7 votes

Using NLP to detect mental health crises

3 comments

  1. DanBC
    Link
    I work in patient safety and suicide prevention and people always mangle the statistics. This coincides with the WHO effort to reduce deaths by suicide, and that programme includes a lot of work...

    I work in patient safety and suicide prevention and people always mangle the statistics.

    Between 2000–2020, rates of suicide increased worldwide1

    This coincides with the WHO effort to reduce deaths by suicide, and that programme includes a lot of work to improve the data. Are more people dying by suicide, or are more countries counting deaths better? The article cites this WHO report: Suicide World Wide in 2019

    That document says this:

    As with previous revisions of WHO Global Health
    Estimates, the entire time series from the year
    2000 were revised, including for suicide. Because
    the estimates for the years 2000–2019 draw on
    new data and on the results of the GBD2019
    study, and because there have been substantial
    revisions to the methods used, these estimates
    are not comparable with previous estimates for
    2000–2016 or with earlier revisions published by
    WHO. Therefore, suicide estimates in this booklet
    supersede suicide estimates previously published
    by WHO, and differences between published
    revisions should not be interpreted as time trends.6
    Rather, to identify time trends in WHO Global
    Health Estimates, including suicide, one should
    look at the latest published revision of WHO Global
    Health Estimates (Figure 10).

    And in figure 10 it says this:

    In the 20 years between 2000 and 2019, the global age-standardized suicide rate decreased by 36%, with
    decreases ranging from 17% in the Eastern Mediterranean Region to 47% in the European Region and
    49% in the Western Pacific Region (Figure 10). The only increase in age-standardized suicide rates was
    in the Region of the Americas, reaching 17% in the same time-period. The global rate also decreased for
    age-group specific rates.

    With regard to the SDGs, a global acceleration of the decrease in the suicide mortality rate is needed to
    reach the global target of a one-third reduction by 2030 that countries have committed to

    I'm not sure how a WHO document saying "the global age-standardized suicide rate decreased by 36%" is compatible with the article's claim of "Between 2000–2020, rates of suicide increased worldwide".
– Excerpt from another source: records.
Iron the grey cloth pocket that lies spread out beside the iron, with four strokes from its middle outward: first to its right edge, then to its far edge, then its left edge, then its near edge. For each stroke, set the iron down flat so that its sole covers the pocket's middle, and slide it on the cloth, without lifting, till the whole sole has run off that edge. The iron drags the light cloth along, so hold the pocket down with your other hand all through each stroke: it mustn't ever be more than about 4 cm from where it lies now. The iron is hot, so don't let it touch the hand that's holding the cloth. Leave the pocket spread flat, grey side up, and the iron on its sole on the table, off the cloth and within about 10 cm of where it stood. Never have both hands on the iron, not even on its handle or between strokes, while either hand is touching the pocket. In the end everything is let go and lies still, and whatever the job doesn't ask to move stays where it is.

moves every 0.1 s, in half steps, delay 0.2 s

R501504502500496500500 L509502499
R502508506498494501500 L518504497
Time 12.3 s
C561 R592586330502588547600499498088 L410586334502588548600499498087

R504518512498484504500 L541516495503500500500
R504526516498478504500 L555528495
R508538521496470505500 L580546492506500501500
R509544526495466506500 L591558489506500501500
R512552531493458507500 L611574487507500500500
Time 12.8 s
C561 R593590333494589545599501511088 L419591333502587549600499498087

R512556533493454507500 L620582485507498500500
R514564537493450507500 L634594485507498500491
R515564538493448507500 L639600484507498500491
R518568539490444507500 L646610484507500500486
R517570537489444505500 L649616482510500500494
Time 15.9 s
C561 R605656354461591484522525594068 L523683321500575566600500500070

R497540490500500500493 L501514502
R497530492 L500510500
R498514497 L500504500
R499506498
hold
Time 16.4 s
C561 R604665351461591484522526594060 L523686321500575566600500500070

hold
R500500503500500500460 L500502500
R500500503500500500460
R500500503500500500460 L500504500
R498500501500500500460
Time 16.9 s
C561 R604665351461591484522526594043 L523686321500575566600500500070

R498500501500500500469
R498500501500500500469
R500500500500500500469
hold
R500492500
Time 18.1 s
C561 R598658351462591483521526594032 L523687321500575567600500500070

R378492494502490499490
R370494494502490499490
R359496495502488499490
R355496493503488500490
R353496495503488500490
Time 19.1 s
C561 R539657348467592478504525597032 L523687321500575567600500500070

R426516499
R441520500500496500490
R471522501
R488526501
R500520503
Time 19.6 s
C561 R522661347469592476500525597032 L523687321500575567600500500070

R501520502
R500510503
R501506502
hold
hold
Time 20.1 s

    The tech looks interesting, but I'll note that previous attempts to create risk ratings for suicidality have been so bad the UK NICE (looks at evidence bases for medical interventions) lists it as a "Do not use". (I understand these are very different types of tool.)

    NICE - Self-Harm: assessment, management and preventing recurrence - 1.6 Risk assessment tools and scales

    8 votes
  2. sparksbet
    Link
    This is super cool. It's a relief to see NLP being used in this domain in a way that is helps competent human operators rather than replaces them, and from my quick look at the journal article it...

    This is super cool. It's a relief to see NLP being used in this domain in a way that is helps competent human operators rather than replaces them, and from my quick look at the journal article it seems like they put the amount of thought into how they defined and labelled their classes that it deserves given such a domain.